Первое, что бросалось в глаза при входе, кроме этих пробковых панелей, был голубой цвет, прежде всего, занавесей. На потолке висела большая люстра в виде чаши, которую зажигали только для посетителей или во время уборки, когда г-н Пруст куда-нибудь уходил. На массивном камине белого мрамора стояли два канделябра с голубыми шарами, а между ними бронзовые часы. Канделябры тоже никогда не зажигались. Свет, как я уже говорила, был только от маленькой лампы у изголовья постели. На ней — плиссированный зеленый абажур с белой подкладкой. Лицо г-на Пруста оставалось всегда в тени, и свет падал только на то, что он писал или читал.

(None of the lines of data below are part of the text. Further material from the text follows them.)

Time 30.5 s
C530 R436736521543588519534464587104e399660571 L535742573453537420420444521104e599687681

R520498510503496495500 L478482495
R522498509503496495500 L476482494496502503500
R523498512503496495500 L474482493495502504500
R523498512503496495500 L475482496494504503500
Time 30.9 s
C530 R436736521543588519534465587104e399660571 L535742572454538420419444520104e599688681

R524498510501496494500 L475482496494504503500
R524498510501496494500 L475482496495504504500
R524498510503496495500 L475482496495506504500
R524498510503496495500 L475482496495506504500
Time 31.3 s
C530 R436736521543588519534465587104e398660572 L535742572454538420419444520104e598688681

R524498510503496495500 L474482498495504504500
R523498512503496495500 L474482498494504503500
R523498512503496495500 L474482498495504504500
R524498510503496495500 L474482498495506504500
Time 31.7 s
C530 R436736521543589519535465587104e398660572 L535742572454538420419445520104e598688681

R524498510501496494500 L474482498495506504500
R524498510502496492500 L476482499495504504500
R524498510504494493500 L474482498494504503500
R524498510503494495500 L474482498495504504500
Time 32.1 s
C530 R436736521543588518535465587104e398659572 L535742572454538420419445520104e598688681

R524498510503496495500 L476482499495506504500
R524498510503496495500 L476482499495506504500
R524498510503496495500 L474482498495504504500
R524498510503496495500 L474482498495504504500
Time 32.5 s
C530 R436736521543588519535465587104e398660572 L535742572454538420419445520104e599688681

Благодаря своим большим размерам комната вмещала не только ту мебель, которая досталась по наследству от родителей после раздела с братом Робером, но и перешедшую к госпоже Пруст от ее дядюшки Вейля. Хотя большую часть г-н Пруст оставил младшему брату, от мебели все равно везде было очень тесно; она прямо-таки загромождала всю столовую, которая, правда, никогда не использовалась. Только большая и малые гостиные были хоть сколько-нибудь удобно обставлены.
Между окнами стоял застекленный шкаф из палисандра с бронзовой инкрустацией и светильником на передней части; перед ним рояль, принадлежавший госпоже Пруст. Сам г-н Пруст играл на нем, но редко, и еще его приятель, композитор Рейнальдо Ан. Этот рояль стоял вплотную к шкафу, который никогда не открывался. Только после смерти г-на Пруста я заглянула в него — там лежало немного белья и кое-какие вещицы, принадлежавшие его матери, среди них коробка, где были платки с валансьенскими кружевами и вензелем «Ж. П.», купленные в «Труа Квартье». Лента на коробке так и осталась не развязанной.